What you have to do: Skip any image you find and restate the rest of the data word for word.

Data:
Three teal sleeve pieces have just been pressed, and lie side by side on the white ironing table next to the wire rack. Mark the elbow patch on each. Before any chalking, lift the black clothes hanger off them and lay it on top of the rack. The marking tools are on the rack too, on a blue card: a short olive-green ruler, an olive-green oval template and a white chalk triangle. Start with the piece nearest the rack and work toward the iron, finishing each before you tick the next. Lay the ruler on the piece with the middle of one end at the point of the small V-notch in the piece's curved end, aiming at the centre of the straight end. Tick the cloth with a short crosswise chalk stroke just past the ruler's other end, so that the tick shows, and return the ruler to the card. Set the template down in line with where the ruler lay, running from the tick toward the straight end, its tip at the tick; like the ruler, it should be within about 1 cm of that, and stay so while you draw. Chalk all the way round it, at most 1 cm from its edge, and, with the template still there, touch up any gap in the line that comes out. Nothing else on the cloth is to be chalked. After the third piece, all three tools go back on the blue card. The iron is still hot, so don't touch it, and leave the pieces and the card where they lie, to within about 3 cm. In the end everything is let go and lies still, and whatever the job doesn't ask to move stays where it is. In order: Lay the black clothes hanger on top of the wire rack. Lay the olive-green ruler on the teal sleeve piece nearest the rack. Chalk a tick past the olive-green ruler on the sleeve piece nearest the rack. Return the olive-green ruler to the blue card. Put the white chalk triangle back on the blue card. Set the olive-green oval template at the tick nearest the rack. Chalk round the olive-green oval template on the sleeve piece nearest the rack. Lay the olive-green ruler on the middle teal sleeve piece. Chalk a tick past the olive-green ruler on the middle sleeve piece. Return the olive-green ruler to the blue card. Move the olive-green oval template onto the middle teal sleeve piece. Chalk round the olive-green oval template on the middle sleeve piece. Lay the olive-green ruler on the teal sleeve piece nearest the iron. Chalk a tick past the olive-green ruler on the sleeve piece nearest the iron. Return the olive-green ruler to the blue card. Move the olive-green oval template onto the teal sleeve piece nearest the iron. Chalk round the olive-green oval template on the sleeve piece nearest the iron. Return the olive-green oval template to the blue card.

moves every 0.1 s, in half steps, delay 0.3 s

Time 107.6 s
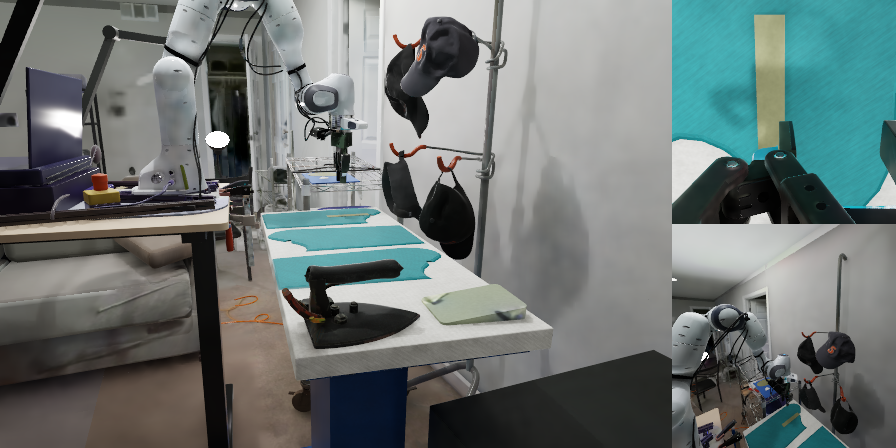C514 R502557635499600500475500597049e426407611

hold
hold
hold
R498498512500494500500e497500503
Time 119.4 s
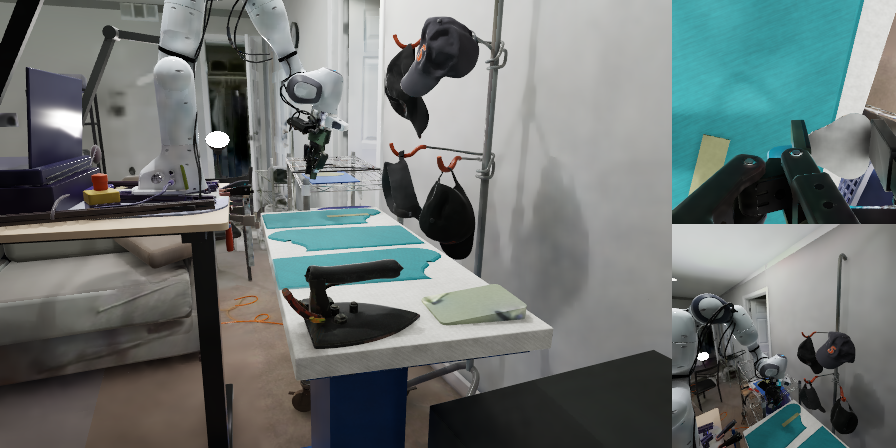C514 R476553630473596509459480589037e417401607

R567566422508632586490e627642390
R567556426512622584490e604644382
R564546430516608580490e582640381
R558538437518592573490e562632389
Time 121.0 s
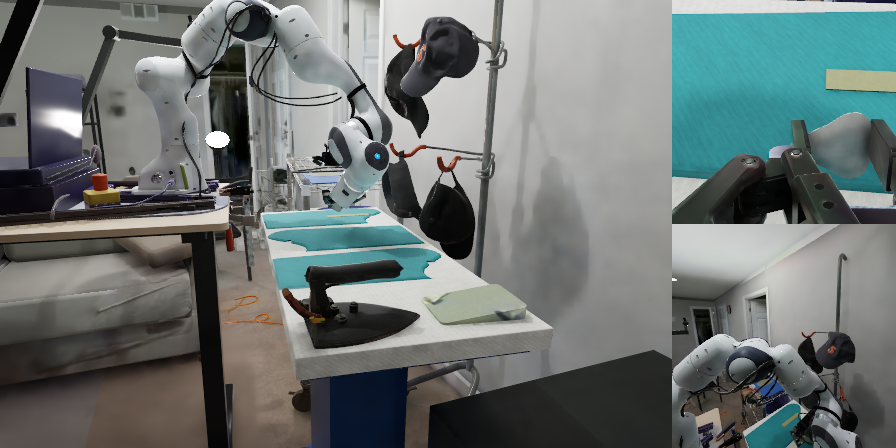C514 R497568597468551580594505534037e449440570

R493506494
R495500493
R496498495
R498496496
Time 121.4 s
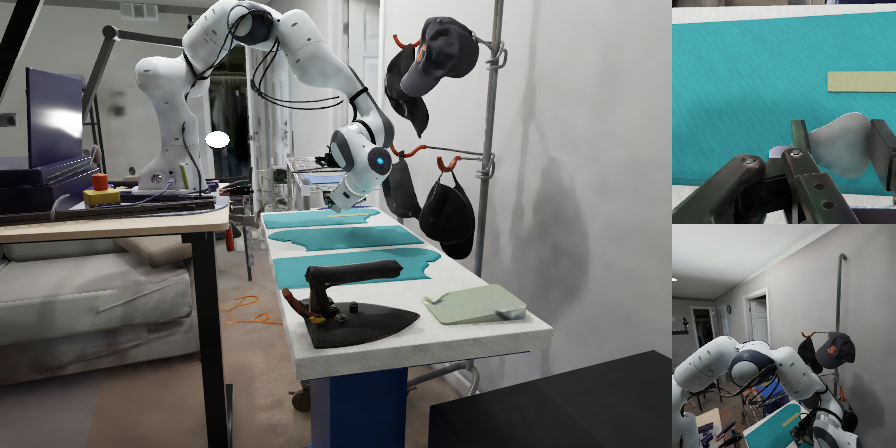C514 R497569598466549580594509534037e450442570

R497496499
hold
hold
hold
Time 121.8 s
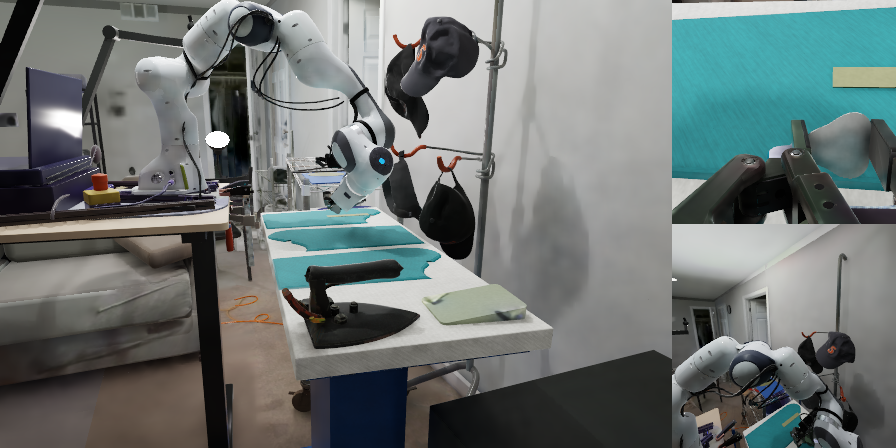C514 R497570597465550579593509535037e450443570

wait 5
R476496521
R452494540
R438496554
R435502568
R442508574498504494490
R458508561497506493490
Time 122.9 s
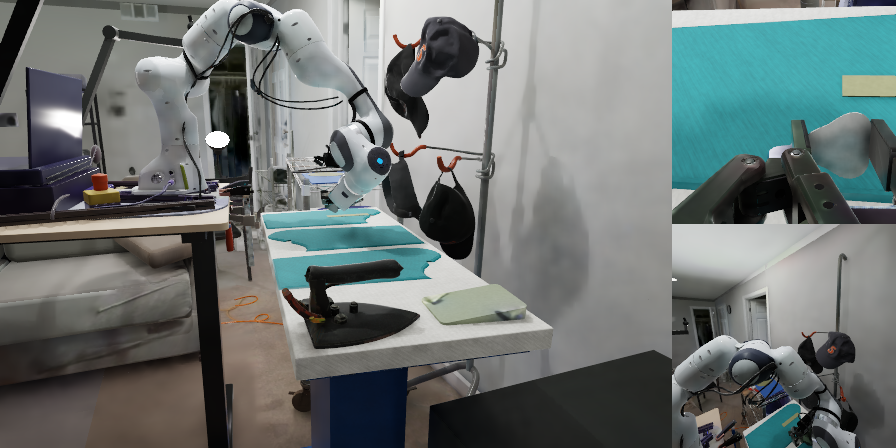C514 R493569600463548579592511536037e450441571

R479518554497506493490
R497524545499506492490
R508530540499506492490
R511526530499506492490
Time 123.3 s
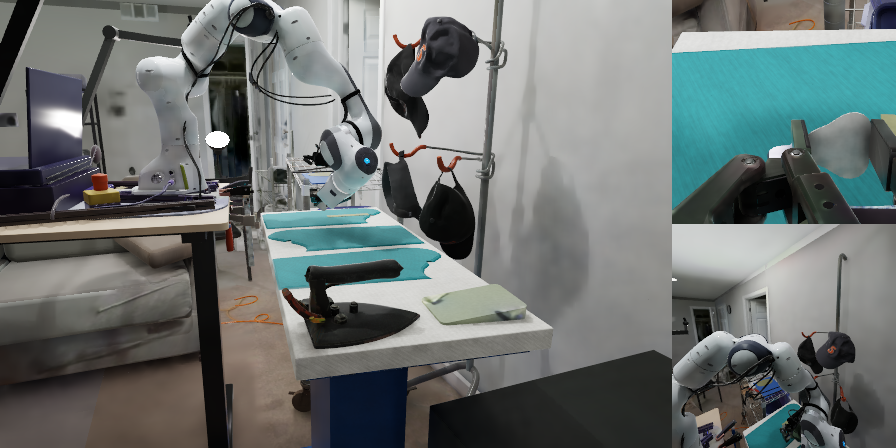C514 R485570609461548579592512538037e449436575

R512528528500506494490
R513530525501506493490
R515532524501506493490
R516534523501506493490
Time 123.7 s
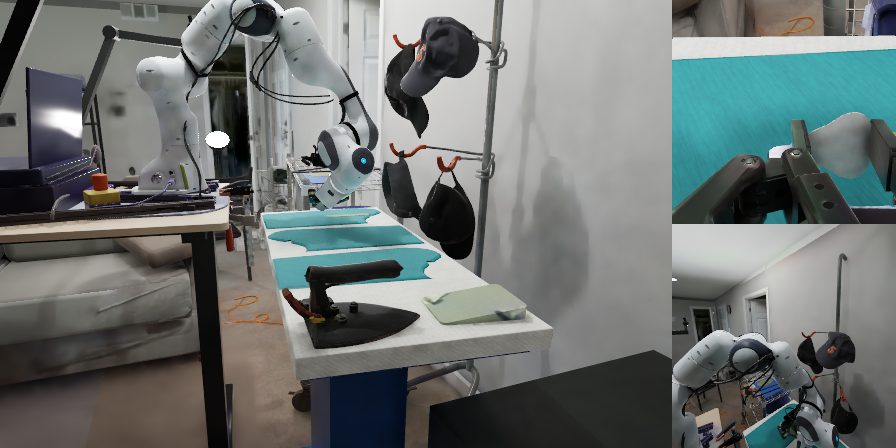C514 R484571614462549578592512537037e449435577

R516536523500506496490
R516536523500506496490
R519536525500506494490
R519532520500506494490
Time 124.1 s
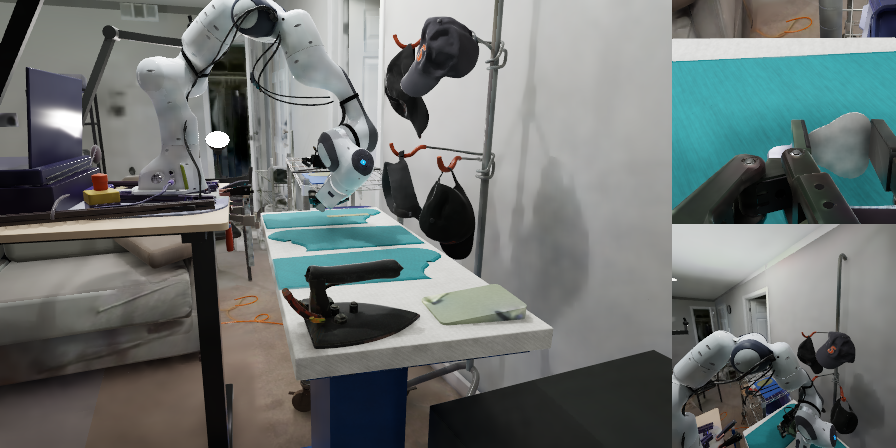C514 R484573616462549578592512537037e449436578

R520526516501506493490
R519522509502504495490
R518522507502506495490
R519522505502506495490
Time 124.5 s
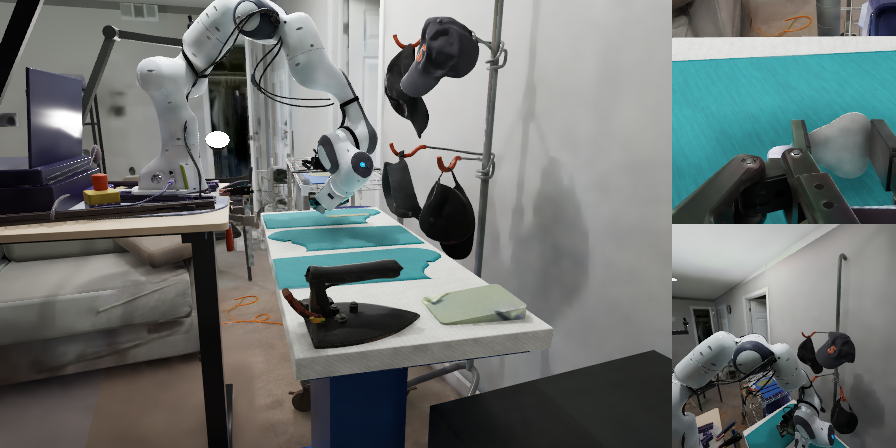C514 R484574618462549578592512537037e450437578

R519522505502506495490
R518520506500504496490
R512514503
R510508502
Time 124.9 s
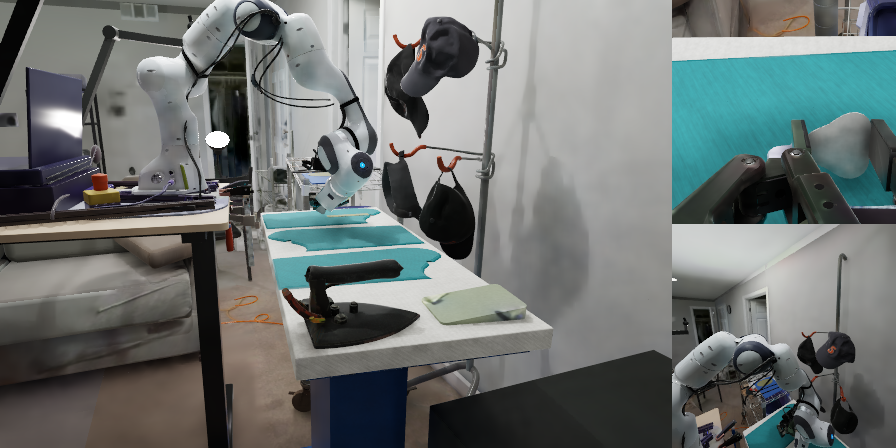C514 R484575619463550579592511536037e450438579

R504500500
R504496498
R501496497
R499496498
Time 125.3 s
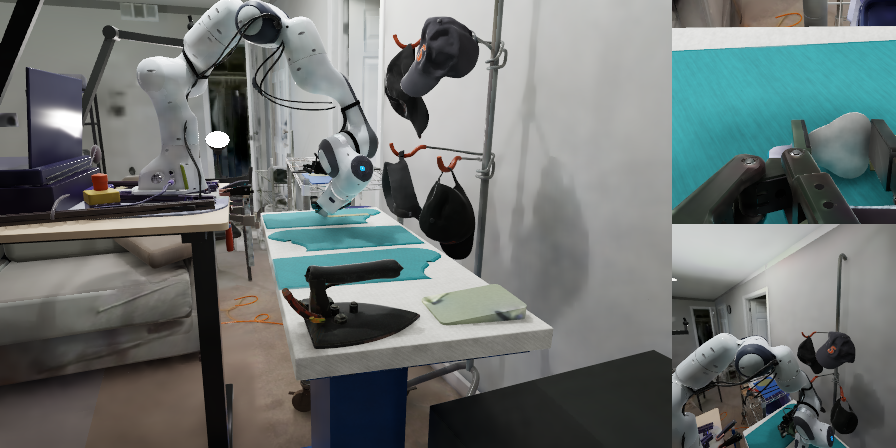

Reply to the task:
Three teal sleeve pieces have just been pressed, and lie side by side on the white ironing table next to the wire rack. Mark the elbow patch on each. Before any chalking, lift the black clothes hanger off them and lay it on top of the rack. The marking tools are on the rack too, on a blue card: a short olive-green ruler, an olive-green oval template and a white chalk triangle. Start with the piece nearest the rack and work toward the iron, finishing each before you tick the next. Lay the ruler on the piece with the middle of one end at the point of the small V-notch in the piece's curved end, aiming at the centre of the straight end. Tick the cloth with a short crosswise chalk stroke just past the ruler's other end, so that the tick shows, and return the ruler to the card. Set the template down in line with where the ruler lay, running from the tick toward the straight end, its tip at the tick; like the ruler, it should be within about 1 cm of that, and stay so while you draw. Chalk all the way round it, at most 1 cm from its edge, and, with the template still there, touch up any gap in the line that comes out. Nothing else on the cloth is to be chalked. After the third piece, all three tools go back on the blue card. The iron is still hot, so don't touch it, and leave the pieces and the card where they lie, to within about 3 cm. In the end everything is let go and lies still, and whatever the job doesn't ask to move stays where it is. In order: Lay the black clothes hanger on top of the wire rack. Lay the olive-green ruler on the teal sleeve piece nearest the rack. Chalk a tick past the olive-green ruler on the sleeve piece nearest the rack. Return the olive-green ruler to the blue card. Put the white chalk triangle back on the blue card. Set the olive-green oval template at the tick nearest the rack. Chalk round the olive-green oval template on the sleeve piece nearest the rack. Lay the olive-green ruler on the middle teal sleeve piece. Chalk a tick past the olive-green ruler on the middle sleeve piece. Return the olive-green ruler to the blue card. Move the olive-green oval template onto the middle teal sleeve piece. Chalk round the olive-green oval template on the middle sleeve piece. Lay the olive-green ruler on the teal sleeve piece nearest the iron. Chalk a tick past the olive-green ruler on the sleeve piece nearest the iron. Return the olive-green ruler to the blue card. Move the olive-green oval template onto the teal sleeve piece nearest the iron. Chalk round the olive-green oval template on the sleeve piece nearest the iron. Return the olive-green oval template to the blue card.

moves every 0.1 s, in half steps, delay 0.3 s

Time 107.6 s
C514 R502557635499600500475500597049e426407611

hold
hold
hold
R498498512500494500500e497500503
Time 119.4 s
C514 R476553630473596509459480589037e417401607

R567566422508632586490e627642390
R567556426512622584490e604644382
R564546430516608580490e582640381
R558538437518592573490e562632389
Time 121.0 s
C514 R497568597468551580594505534037e449440570

R493506494
R495500493
R496498495
R498496496
Time 121.4 s
C514 R497569598466549580594509534037e450442570

R497496499
hold
hold
hold
Time 121.8 s
C514 R497570597465550579593509535037e450443570

wait 5
R476496521
R452494540
R438496554
R435502568
R442508574498504494490
R458508561497506493490
Time 122.9 s
C514 R493569600463548579592511536037e450441571

R479518554497506493490
R497524545499506492490
R508530540499506492490
R511526530499506492490
Time 123.3 s
C514 R485570609461548579592512538037e449436575

R512528528500506494490
R513530525501506493490
R515532524501506493490
R516534523501506493490
Time 123.7 s
C514 R484571614462549578592512537037e449435577

R516536523500506496490
R516536523500506496490
R519536525500506494490
R519532520500506494490
Time 124.1 s
C514 R484573616462549578592512537037e449436578

R520526516501506493490
R519522509502504495490
R518522507502506495490
R519522505502506495490
Time 124.5 s
C514 R484574618462549578592512537037e450437578

R519522505502506495490
R518520506500504496490
R512514503
R510508502
Time 124.9 s
C514 R484575619463550579592511536037e450438579

R504500500
R504496498
R501496497
R499496498
Time 125.3 s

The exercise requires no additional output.